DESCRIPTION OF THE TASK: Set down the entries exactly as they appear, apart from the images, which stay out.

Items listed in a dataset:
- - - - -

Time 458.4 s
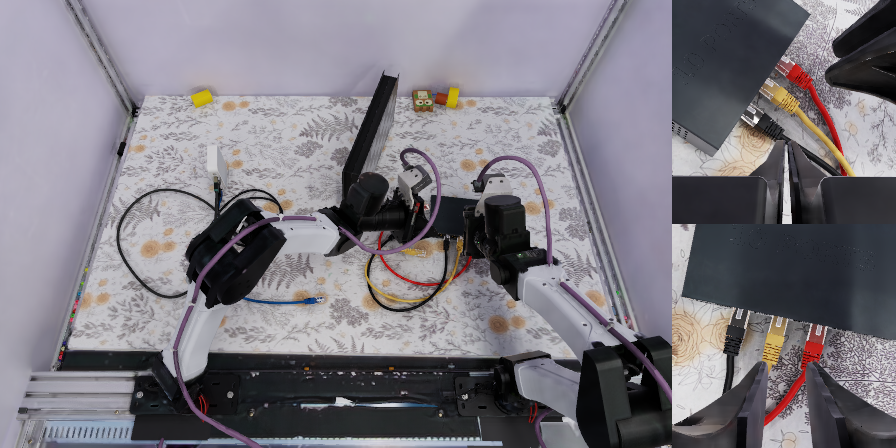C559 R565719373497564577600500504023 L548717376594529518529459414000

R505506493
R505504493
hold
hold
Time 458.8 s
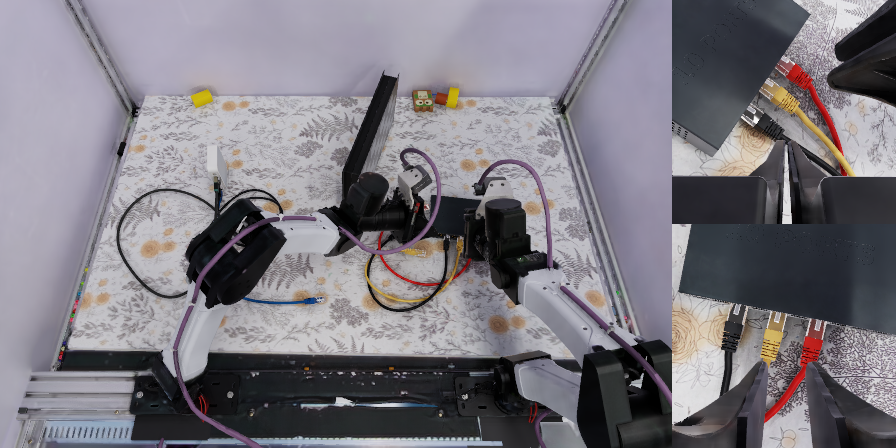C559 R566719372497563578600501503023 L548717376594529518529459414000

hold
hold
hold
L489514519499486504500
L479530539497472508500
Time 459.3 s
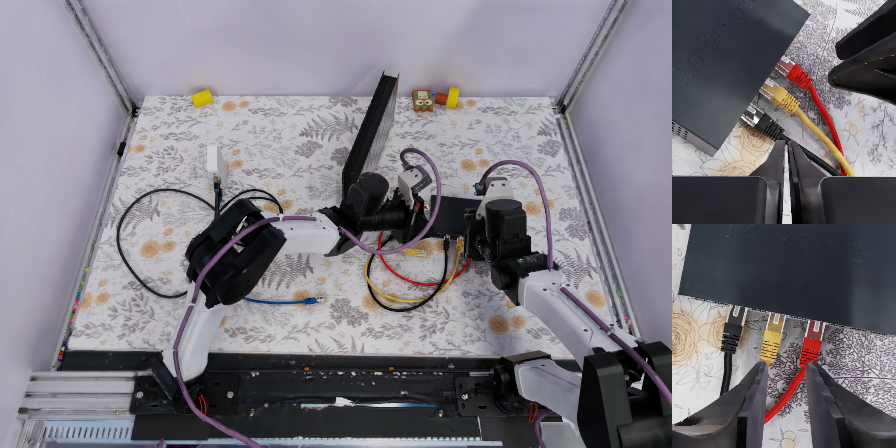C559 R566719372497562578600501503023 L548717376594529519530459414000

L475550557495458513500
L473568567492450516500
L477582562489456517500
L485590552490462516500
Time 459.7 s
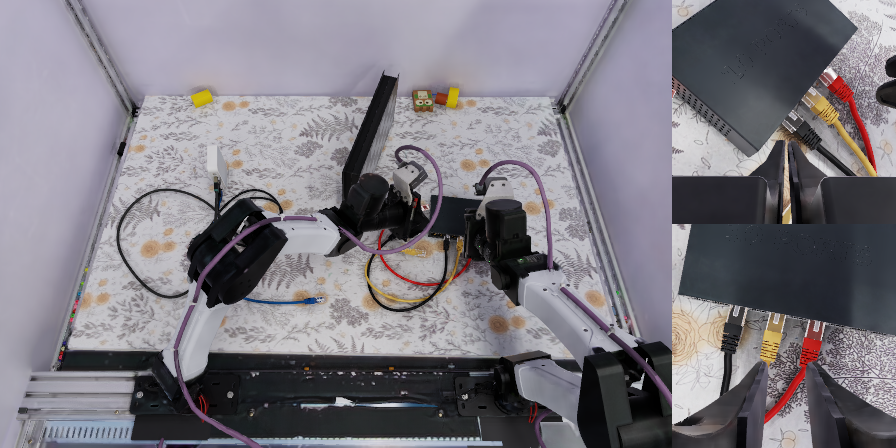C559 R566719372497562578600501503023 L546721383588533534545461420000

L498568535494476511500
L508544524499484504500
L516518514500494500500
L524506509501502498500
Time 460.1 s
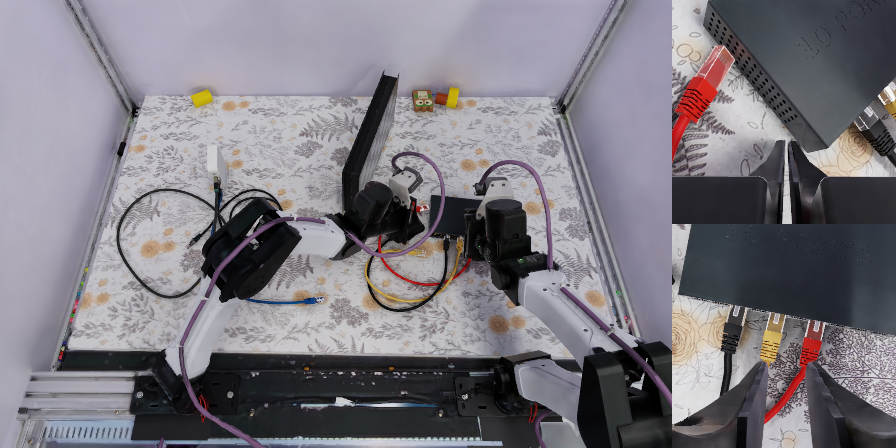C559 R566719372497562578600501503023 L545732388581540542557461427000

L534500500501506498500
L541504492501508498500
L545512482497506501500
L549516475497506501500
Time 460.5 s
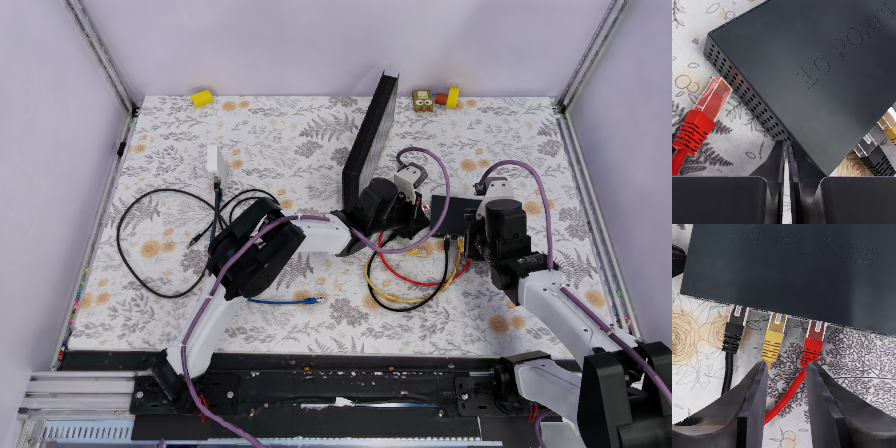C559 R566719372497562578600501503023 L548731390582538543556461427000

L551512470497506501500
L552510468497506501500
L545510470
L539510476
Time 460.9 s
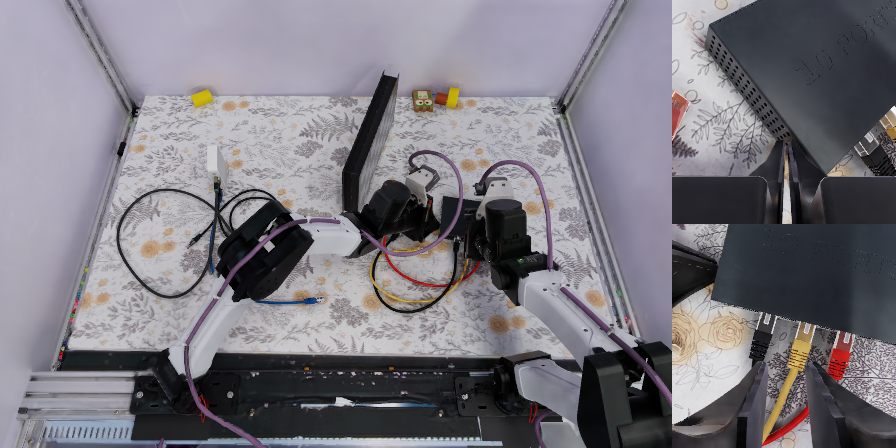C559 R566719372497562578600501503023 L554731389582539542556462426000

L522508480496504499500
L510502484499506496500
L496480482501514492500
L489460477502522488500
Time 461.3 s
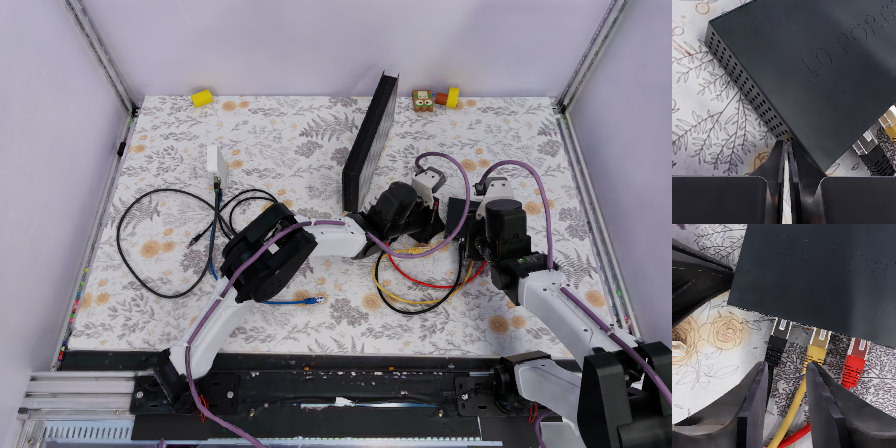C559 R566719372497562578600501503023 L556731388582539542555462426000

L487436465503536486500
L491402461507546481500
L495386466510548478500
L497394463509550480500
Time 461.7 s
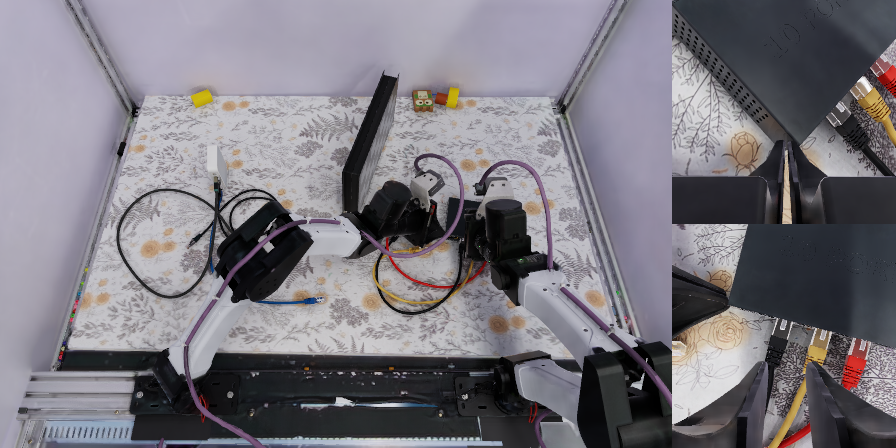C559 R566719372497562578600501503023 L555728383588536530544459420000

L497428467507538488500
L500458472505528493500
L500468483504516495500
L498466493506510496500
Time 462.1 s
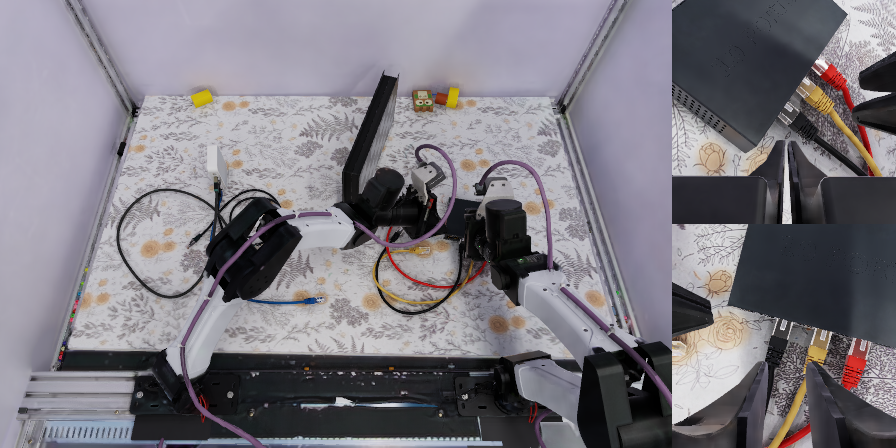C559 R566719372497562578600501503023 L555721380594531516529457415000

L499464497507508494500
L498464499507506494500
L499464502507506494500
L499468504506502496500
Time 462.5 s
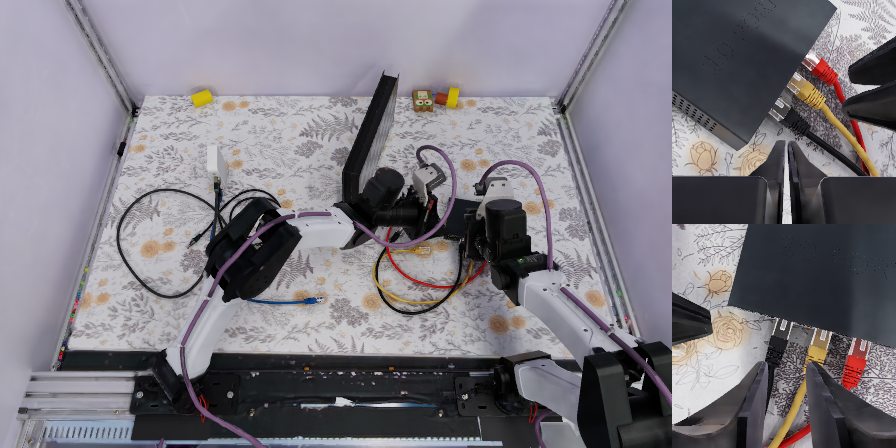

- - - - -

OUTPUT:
Time 458.4 s
C559 R565719373497564577600500504023 L548717376594529518529459414000

R505506493
R505504493
hold
hold
Time 458.8 s
C559 R566719372497563578600501503023 L548717376594529518529459414000

hold
hold
hold
L489514519499486504500
L479530539497472508500
Time 459.3 s
C559 R566719372497562578600501503023 L548717376594529519530459414000

L475550557495458513500
L473568567492450516500
L477582562489456517500
L485590552490462516500
Time 459.7 s
C559 R566719372497562578600501503023 L546721383588533534545461420000

L498568535494476511500
L508544524499484504500
L516518514500494500500
L524506509501502498500
Time 460.1 s
C559 R566719372497562578600501503023 L545732388581540542557461427000

L534500500501506498500
L541504492501508498500
L545512482497506501500
L549516475497506501500
Time 460.5 s
C559 R566719372497562578600501503023 L548731390582538543556461427000

L551512470497506501500
L552510468497506501500
L545510470
L539510476
Time 460.9 s
C559 R566719372497562578600501503023 L554731389582539542556462426000

L522508480496504499500
L510502484499506496500
L496480482501514492500
L489460477502522488500
Time 461.3 s
C559 R566719372497562578600501503023 L556731388582539542555462426000

L487436465503536486500
L491402461507546481500
L495386466510548478500
L497394463509550480500
Time 461.7 s
C559 R566719372497562578600501503023 L555728383588536530544459420000

L497428467507538488500
L500458472505528493500
L500468483504516495500
L498466493506510496500
Time 462.1 s
C559 R566719372497562578600501503023 L555721380594531516529457415000

L499464497507508494500
L498464499507506494500
L499464502507506494500
L499468504506502496500
Time 462.5 s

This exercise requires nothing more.